I am getting more and more skeptical about the VL method, especially the claim that there's no need to worry about the number of rewiring steps. To my knowledge, there are next to no hard results about convergence rates for such methods. The number of steps should really be user-controllable.

ntamas commented 6 years ago

The issue is that a reasonable fix to these problems would involve an API change

I am not particularly concerned about API changes at this stage; I don't know what plans @gaborcsardi has with igraph in the near future, but considering how much time has passed since the last release, the next one would probably be a major one anyway, so some API breakage here and there does not matter.

To my knowledge, there are next to no hard results about convergence rates for such methods.

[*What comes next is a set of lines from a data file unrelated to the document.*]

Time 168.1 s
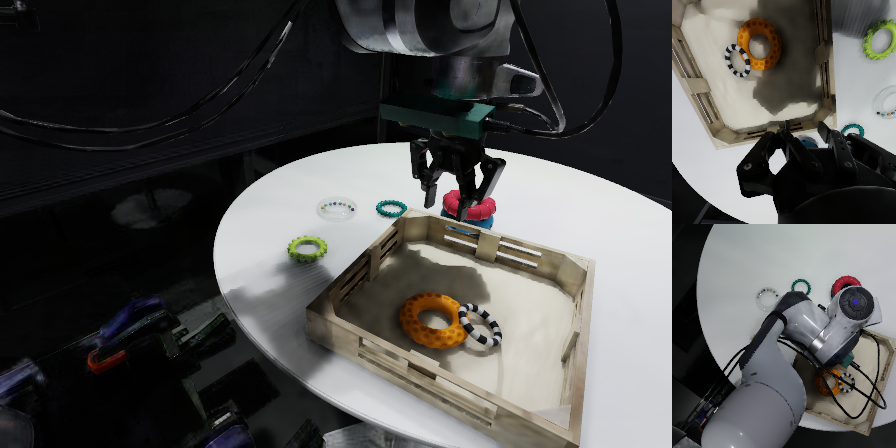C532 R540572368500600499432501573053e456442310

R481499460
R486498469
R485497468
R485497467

I am not aware of any similar results either (at least not ones backed by the level of academic rigor that you commonly see in the mathematics community), but I haven't been following the developments in this field for the last few years so I might be wrong. However, I still think that "average" users (especially those who come to igraph from other fields) generally expect the library to have some kind of a "here is this degree sequence, give me a graph, no questions asked" type of function, and the VL method lived up to their expectations so far. We can remove the claim about the uniform sampling in the documentation to clear things up, and then users for whom the uniformity of the sampling is important can then use the method you suggested in some other issue here (if it gets implemented). For "everyday" use-cases, the VL method is probably fine and probably more efficient than the naive methods that we have, especially when connectedness is important. (As far as I know, the VL method uses some kind of a scheme where connectedness is checked only every N steps, and it can "rewind" the last N steps if it turns out that the connectedness property was violated).

stale[bot] commented 4 years ago

This issue has been automatically marked as stale because it has not had recent activity. It will be closed if no further activity occurs. Thank you for your contributions.